The Talmud says that a person who teaches another person Torah is considered as if he gave birth to him. Even if you can’t teach Torah, by supporting and enabling the teaching and learning of Torah (whether financially or in other ways), you can raise many “children”—students of Torah. You can support Jewish schools and synagogues and other institutions of Torah learning, and the Torah students who benefit will be your children.

Also, the Kabbalah speaks of spiritual creatures who are created each time a husband and wife have relations—spiritual children, who are “real” even though they are not physical beings. When marital relations are done in accord with the Torah—when the husband and wife sanctify their marriage by keeping the laws of Taharas Hamishpacha (“family purity”)—the spiritual “children” they create are very elevated beings.
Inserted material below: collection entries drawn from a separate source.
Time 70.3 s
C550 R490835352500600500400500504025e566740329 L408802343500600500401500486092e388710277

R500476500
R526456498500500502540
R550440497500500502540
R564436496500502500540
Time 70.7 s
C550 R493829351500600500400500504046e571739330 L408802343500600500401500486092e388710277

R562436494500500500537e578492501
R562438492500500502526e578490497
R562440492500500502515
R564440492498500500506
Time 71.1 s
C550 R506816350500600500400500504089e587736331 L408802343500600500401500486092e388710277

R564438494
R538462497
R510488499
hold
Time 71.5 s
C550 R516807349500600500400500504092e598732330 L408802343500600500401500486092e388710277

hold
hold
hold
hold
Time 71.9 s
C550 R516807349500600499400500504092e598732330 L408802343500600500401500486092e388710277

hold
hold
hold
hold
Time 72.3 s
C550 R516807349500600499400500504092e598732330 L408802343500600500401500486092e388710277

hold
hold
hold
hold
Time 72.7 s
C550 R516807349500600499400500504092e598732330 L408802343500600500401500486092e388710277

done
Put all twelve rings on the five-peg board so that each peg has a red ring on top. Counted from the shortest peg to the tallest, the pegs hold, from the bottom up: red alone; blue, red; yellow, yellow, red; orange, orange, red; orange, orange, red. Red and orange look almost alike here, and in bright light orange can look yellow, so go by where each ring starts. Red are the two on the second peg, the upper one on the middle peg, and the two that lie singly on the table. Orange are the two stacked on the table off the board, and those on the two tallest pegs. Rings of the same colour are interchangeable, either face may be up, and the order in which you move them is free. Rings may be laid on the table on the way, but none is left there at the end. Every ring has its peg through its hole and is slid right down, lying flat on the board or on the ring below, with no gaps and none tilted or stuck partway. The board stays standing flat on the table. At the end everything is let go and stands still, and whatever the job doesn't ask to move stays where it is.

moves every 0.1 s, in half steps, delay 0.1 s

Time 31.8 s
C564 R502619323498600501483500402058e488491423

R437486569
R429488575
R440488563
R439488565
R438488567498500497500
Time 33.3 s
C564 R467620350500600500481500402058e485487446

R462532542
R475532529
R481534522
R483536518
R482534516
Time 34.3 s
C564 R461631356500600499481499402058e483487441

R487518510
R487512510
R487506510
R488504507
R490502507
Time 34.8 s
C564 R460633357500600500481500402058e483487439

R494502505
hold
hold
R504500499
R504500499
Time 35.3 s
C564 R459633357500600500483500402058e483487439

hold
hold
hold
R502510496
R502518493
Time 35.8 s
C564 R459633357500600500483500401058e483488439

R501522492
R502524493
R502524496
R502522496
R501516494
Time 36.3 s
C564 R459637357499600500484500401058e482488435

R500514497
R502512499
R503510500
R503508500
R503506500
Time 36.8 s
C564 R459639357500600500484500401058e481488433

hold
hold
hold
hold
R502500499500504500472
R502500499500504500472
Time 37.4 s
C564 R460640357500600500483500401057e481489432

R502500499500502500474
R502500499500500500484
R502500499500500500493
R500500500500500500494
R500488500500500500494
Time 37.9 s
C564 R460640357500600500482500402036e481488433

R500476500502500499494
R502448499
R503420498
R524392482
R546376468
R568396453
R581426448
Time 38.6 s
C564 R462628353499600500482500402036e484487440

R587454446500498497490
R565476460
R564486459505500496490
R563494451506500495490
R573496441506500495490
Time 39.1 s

In addition, every Mitzvah you perform and every word of prayer creates an angel who rises to Heaven. Since, as the Talmud says, even a sinner among the Jewish people is as full of Mitzvos as a pomegranate is full of seeds, it follows that every Jew produces myriads of children in a lifetime—myriads of angels.

There is a verse in Ecclesiastes (11:6) that says, “In the morning, sow your seed, and in the evening, do not be idle”—which is understood to refer to the morning and evening of a person’s life, that he should have children when he is young and also when he is older. There is another verse (often sung to a well-known melody), “Hineh mah tov umah na’im sheves achim gam yachad”—“How good and how pleasant it is when brothers dwell together.” (Psalms 133:1) In the mystical book called “Tana Devei Eliyahu”—the teachings of the prophet Elijah—it explains these two verses in a beautiful way. Elijah the Prophet says that the Mitzvos a person does create angels. He should create these “children”—these angels—by doing Mitzvos when he is young, and when he is old, in the evening of his life, he should do more Mitzvos and create even more angels. When a person does a Mitzva at a young age, and then does the exact same Mitzva in his old age—hearing the shofar, for example—the angels created by this Mitzva are “brothers” to each other, and it is “good and pleasant” when these two “brothers” dwell together, when the angels he created in his youth are joined by the angels he created in his old age.

Thus, your every act on earth, from your youth to your old age, can be a profoundly creative act, adding to the ranks of the eternal beings who every day praise and serve G-d.

I will add that, whether or not this mystical understanding appeals to you, it is certainly true that a person has almost unlimited potential to do good in the world, to do G-dly acts and to do acts of kindness to other people. If one channel of giving is blocked—the channel of child-bearing—you must find other channels to let that love and goodness flow.

In Isaiah 56:3 – 5 it says, “Let not the sterile man say ‘I am a dry tree’ (useless, unable to bear fruit). For so says G-d to the sterile ones who keep My Sabbaths and who choose what I desire and who hold fast to My covenant: ‘I will give them in My house and in My walls a Yad Veshem—a place and a name—better than sons and daughters. An everlasting name will I give them, which will never be cut off.’ ”

That is to say, although you will not have children to carry on your name and to remember you after you leave this world, G-d will remember you and others will recount your good deeds and special memories of you, and in the World to Come you will have a special place and reward for all the good that you did.

The Chofetz Chaim (Rabbi Israel Meir Kagan) wrote an entire book based on this passage. It is called “Shem Olam”—“An Everlasting Name”—and discusses what a childless person should do with the time on earth that G-d has allotted him. This book can be found among the collected writings of the Chofetz Chaim. (I must mention that I am indebted to R’ Yakov Homnick for this information about the passage in Isaiah and the Chofetz Chaim’s book on this subject.)

I will add one more verse for you, “Hazor’im bedim’ah berinah yiktzoru”—which means “They who plant with tears, will reap with joy.” For your present grief there will ultimately be recompense and joy, if not in this world, then in the next.

May you be blessed with a wonderful, sweet year, and hundreds of millions of children.